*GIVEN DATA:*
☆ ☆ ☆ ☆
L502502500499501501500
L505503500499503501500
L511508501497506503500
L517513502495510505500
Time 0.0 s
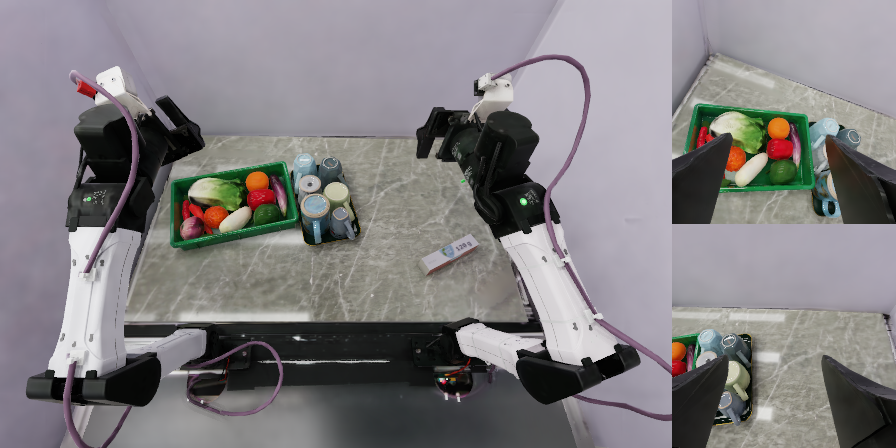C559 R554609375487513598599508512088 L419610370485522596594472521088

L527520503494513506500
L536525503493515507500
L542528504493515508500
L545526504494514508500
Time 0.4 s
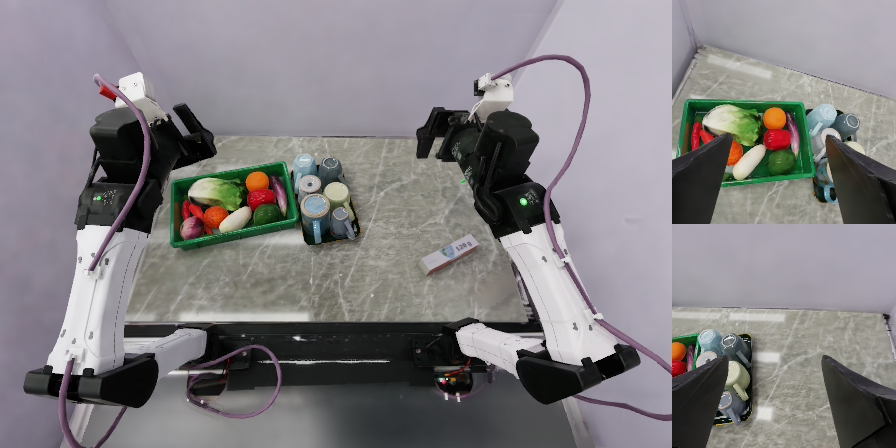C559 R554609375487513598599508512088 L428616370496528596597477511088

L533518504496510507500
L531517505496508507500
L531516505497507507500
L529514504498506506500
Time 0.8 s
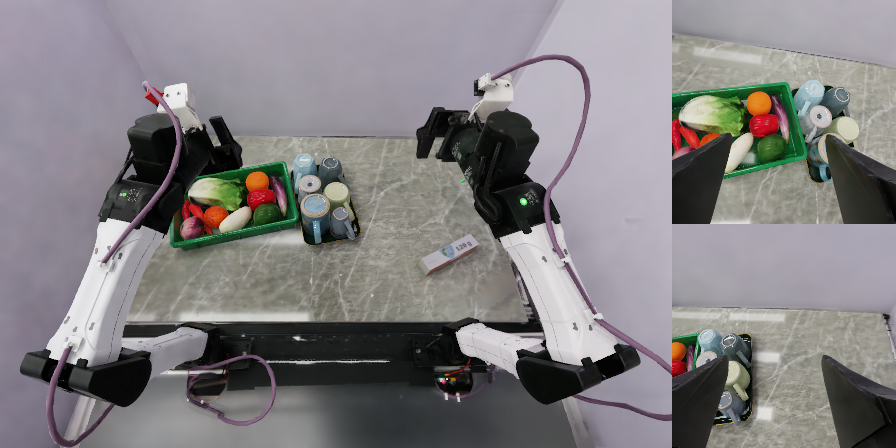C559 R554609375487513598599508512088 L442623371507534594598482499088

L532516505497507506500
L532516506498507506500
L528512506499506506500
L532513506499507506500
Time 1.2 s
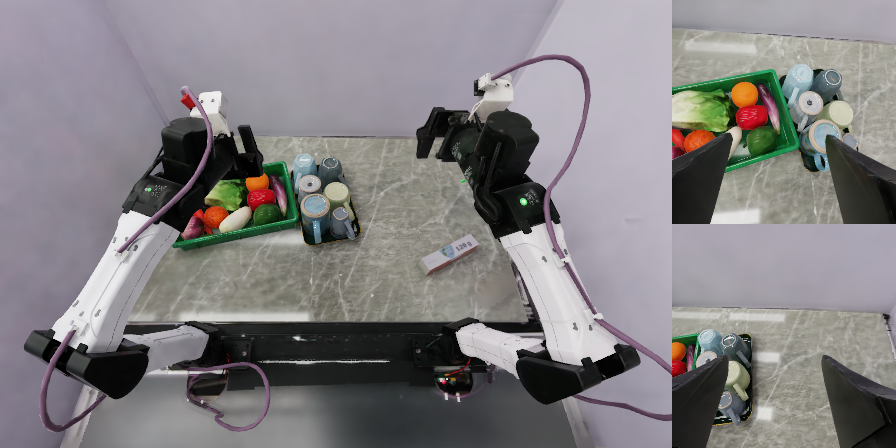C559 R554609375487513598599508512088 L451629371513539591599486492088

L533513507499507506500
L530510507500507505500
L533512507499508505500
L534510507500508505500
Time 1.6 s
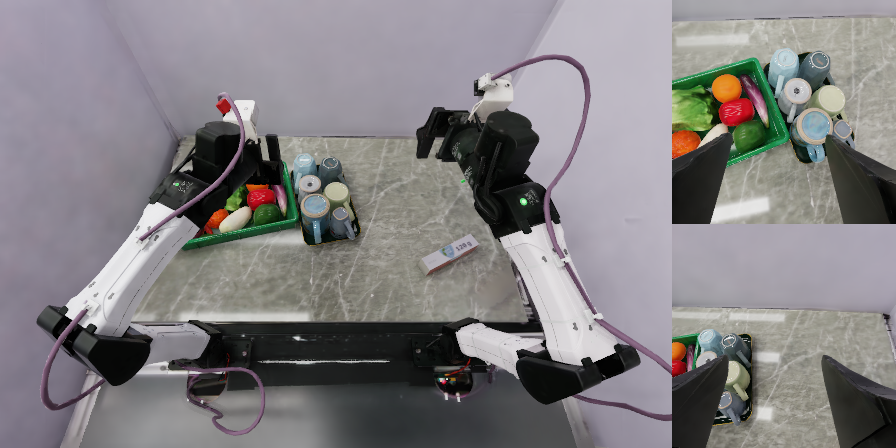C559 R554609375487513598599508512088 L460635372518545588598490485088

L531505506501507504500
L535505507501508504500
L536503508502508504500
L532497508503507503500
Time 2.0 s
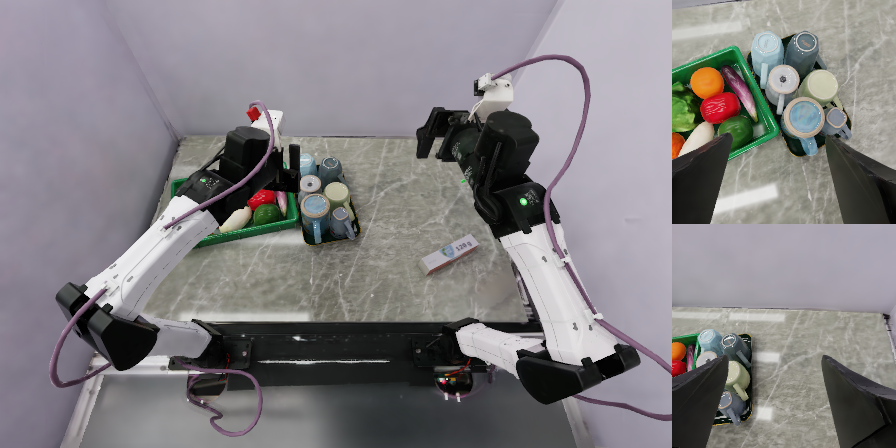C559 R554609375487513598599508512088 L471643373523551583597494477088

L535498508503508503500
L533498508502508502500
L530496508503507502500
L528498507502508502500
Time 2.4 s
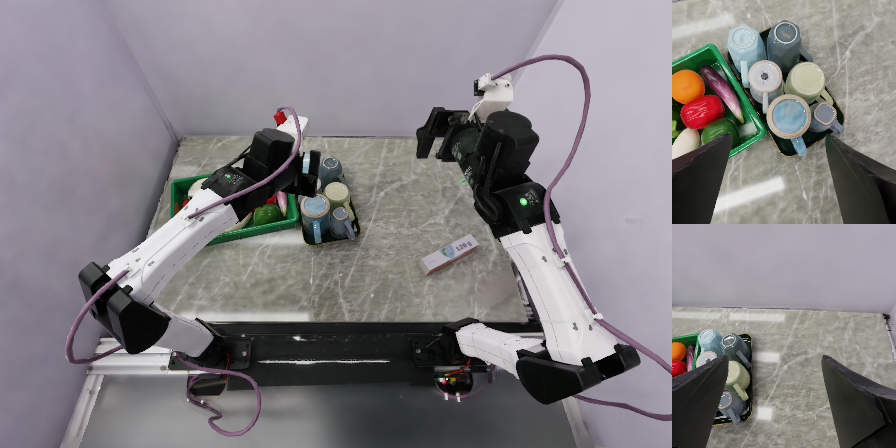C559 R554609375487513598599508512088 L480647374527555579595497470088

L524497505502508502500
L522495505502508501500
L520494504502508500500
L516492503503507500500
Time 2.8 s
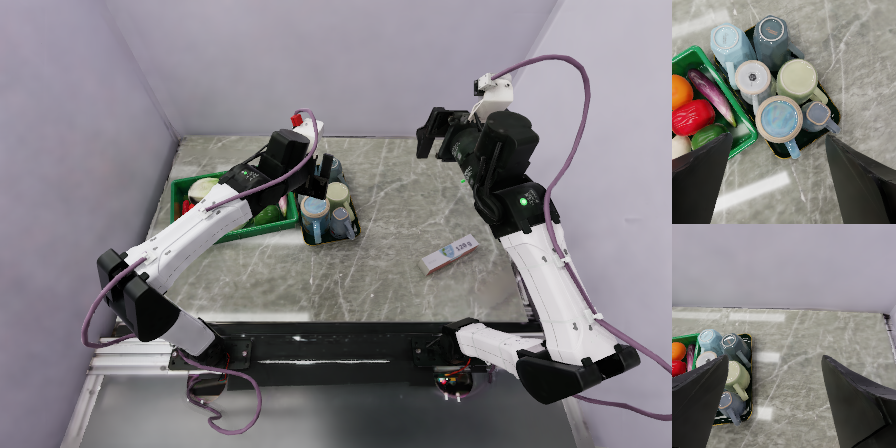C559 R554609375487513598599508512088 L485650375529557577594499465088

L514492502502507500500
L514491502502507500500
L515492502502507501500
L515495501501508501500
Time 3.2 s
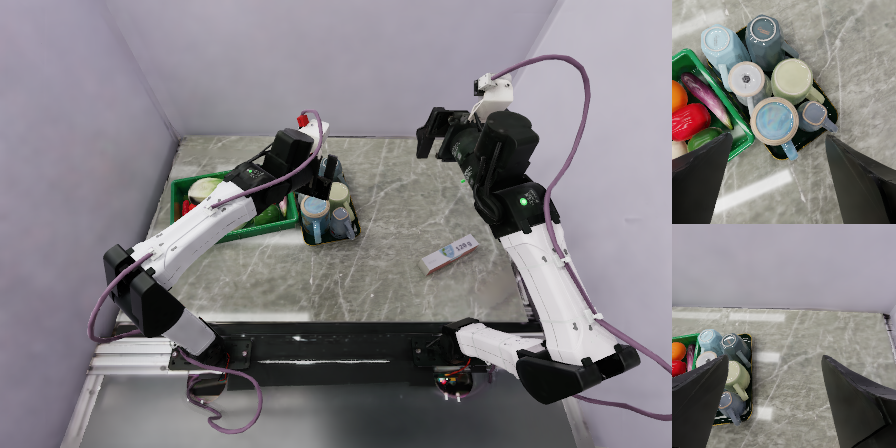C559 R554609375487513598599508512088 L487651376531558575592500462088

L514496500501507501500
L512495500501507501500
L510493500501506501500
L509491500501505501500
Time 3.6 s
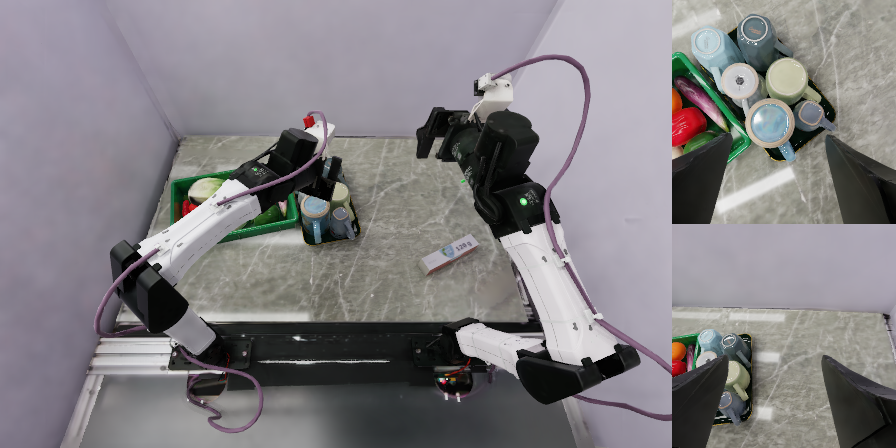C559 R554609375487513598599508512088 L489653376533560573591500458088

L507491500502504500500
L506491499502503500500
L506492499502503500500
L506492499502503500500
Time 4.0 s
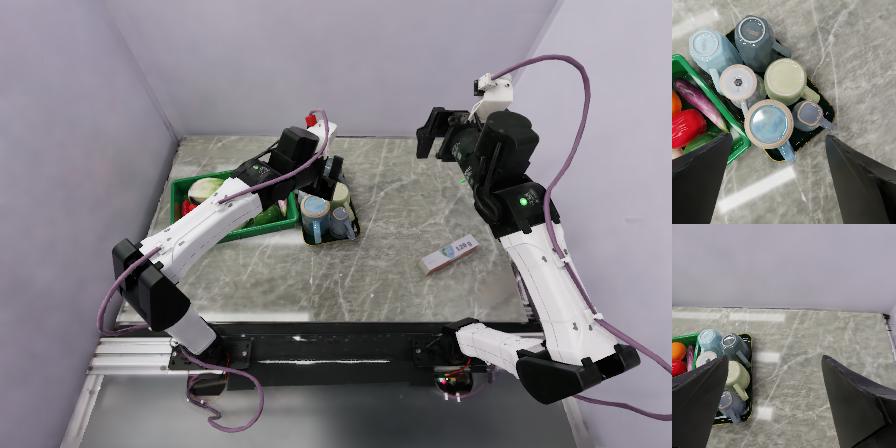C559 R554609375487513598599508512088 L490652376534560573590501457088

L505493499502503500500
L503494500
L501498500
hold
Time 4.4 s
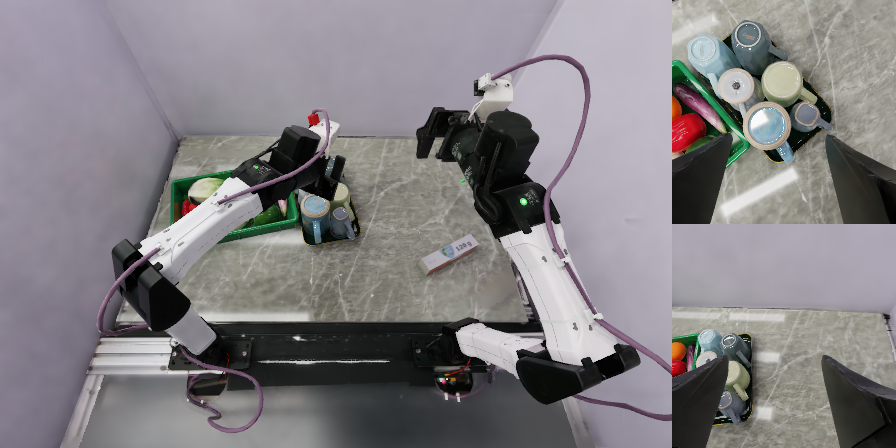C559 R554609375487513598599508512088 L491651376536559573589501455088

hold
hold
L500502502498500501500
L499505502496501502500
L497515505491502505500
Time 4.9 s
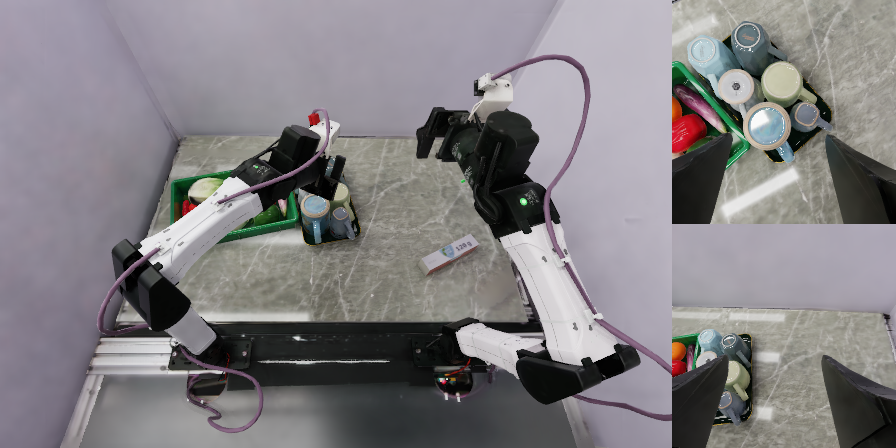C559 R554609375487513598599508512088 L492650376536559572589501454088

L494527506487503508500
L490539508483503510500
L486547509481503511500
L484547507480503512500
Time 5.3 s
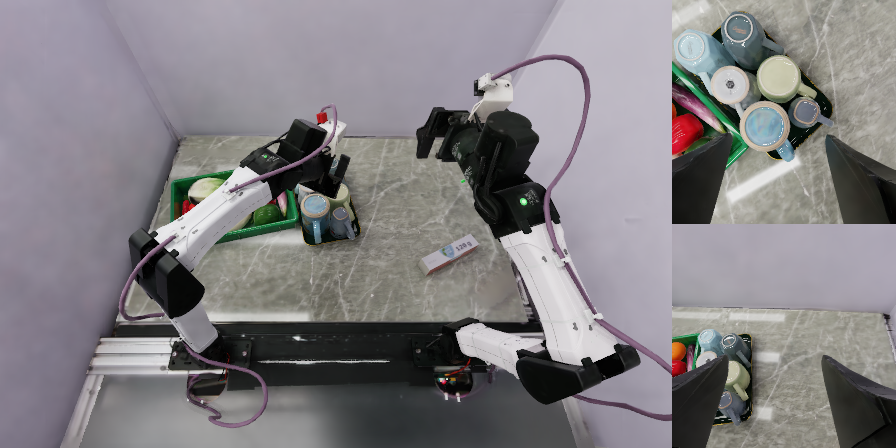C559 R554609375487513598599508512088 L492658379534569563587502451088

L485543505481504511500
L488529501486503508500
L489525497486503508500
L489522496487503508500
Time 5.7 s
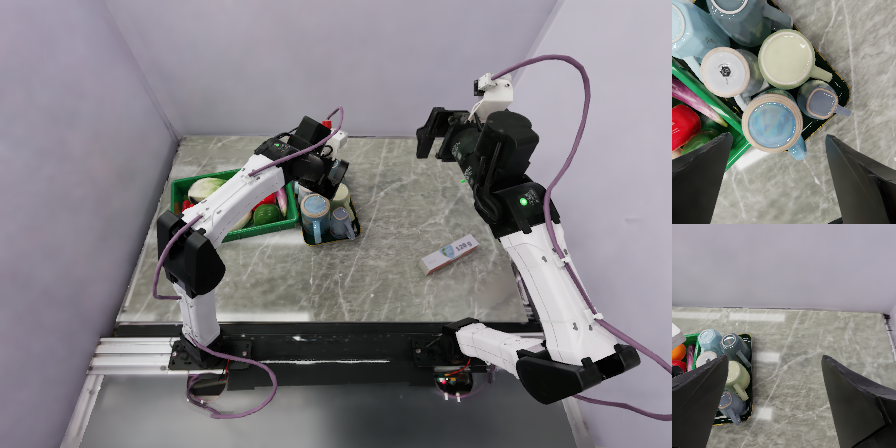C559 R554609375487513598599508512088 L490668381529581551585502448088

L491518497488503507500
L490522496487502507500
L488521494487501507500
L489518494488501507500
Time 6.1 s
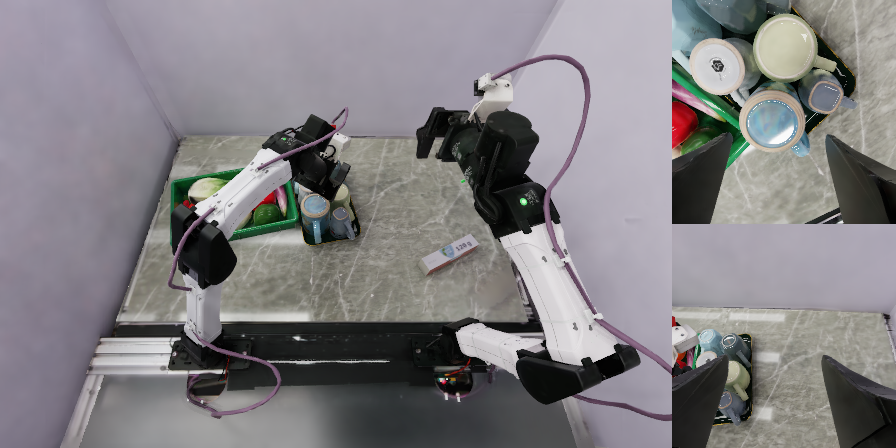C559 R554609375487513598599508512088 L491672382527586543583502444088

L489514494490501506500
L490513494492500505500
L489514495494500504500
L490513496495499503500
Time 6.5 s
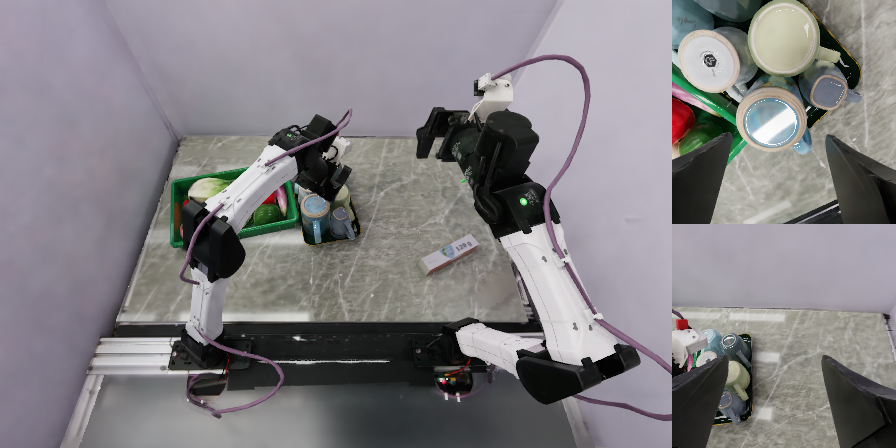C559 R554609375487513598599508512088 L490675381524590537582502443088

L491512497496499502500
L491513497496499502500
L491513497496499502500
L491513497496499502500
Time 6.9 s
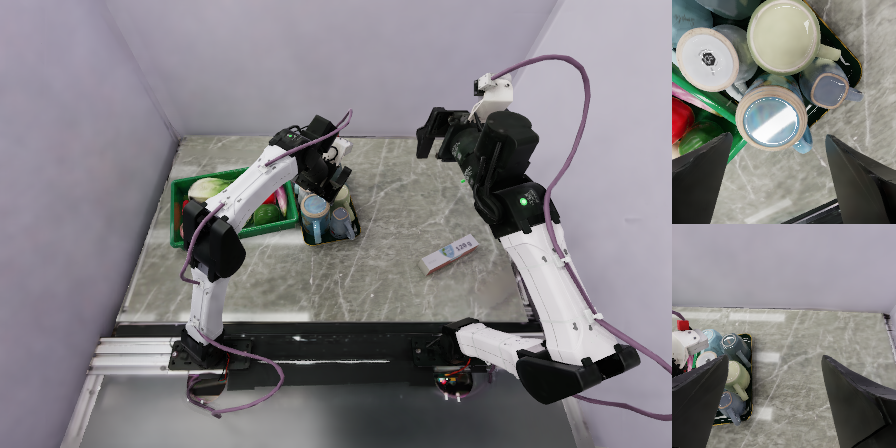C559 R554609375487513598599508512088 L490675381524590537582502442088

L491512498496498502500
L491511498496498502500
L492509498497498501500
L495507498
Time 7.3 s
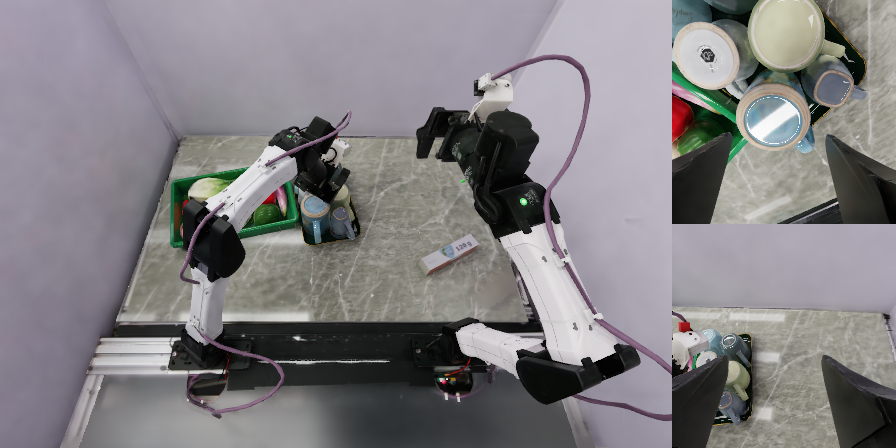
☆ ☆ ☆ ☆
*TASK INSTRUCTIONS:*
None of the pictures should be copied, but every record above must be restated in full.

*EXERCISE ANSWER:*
L502502500499501501500
L505503500499503501500
L511508501497506503500
L517513502495510505500
Time 0.0 s
C559 R554609375487513598599508512088 L419610370485522596594472521088

L527520503494513506500
L536525503493515507500
L542528504493515508500
L545526504494514508500
Time 0.4 s
C559 R554609375487513598599508512088 L428616370496528596597477511088

L533518504496510507500
L531517505496508507500
L531516505497507507500
L529514504498506506500
Time 0.8 s
C559 R554609375487513598599508512088 L442623371507534594598482499088

L532516505497507506500
L532516506498507506500
L528512506499506506500
L532513506499507506500
Time 1.2 s
C559 R554609375487513598599508512088 L451629371513539591599486492088

L533513507499507506500
L530510507500507505500
L533512507499508505500
L534510507500508505500
Time 1.6 s
C559 R554609375487513598599508512088 L460635372518545588598490485088

L531505506501507504500
L535505507501508504500
L536503508502508504500
L532497508503507503500
Time 2.0 s
C559 R554609375487513598599508512088 L471643373523551583597494477088

L535498508503508503500
L533498508502508502500
L530496508503507502500
L528498507502508502500
Time 2.4 s
C559 R554609375487513598599508512088 L480647374527555579595497470088

L524497505502508502500
L522495505502508501500
L520494504502508500500
L516492503503507500500
Time 2.8 s
C559 R554609375487513598599508512088 L485650375529557577594499465088

L514492502502507500500
L514491502502507500500
L515492502502507501500
L515495501501508501500
Time 3.2 s
C559 R554609375487513598599508512088 L487651376531558575592500462088

L514496500501507501500
L512495500501507501500
L510493500501506501500
L509491500501505501500
Time 3.6 s
C559 R554609375487513598599508512088 L489653376533560573591500458088

L507491500502504500500
L506491499502503500500
L506492499502503500500
L506492499502503500500
Time 4.0 s
C559 R554609375487513598599508512088 L490652376534560573590501457088

L505493499502503500500
L503494500
L501498500
hold
Time 4.4 s
C559 R554609375487513598599508512088 L491651376536559573589501455088

hold
hold
L500502502498500501500
L499505502496501502500
L497515505491502505500
Time 4.9 s
C559 R554609375487513598599508512088 L492650376536559572589501454088

L494527506487503508500
L490539508483503510500
L486547509481503511500
L484547507480503512500
Time 5.3 s
C559 R554609375487513598599508512088 L492658379534569563587502451088

L485543505481504511500
L488529501486503508500
L489525497486503508500
L489522496487503508500
Time 5.7 s
C559 R554609375487513598599508512088 L490668381529581551585502448088

L491518497488503507500
L490522496487502507500
L488521494487501507500
L489518494488501507500
Time 6.1 s
C559 R554609375487513598599508512088 L491672382527586543583502444088

L489514494490501506500
L490513494492500505500
L489514495494500504500
L490513496495499503500
Time 6.5 s
C559 R554609375487513598599508512088 L490675381524590537582502443088

L491512497496499502500
L491513497496499502500
L491513497496499502500
L491513497496499502500
Time 6.9 s
C559 R554609375487513598599508512088 L490675381524590537582502442088

L491512498496498502500
L491511498496498502500
L492509498497498501500
L495507498
Time 7.3 s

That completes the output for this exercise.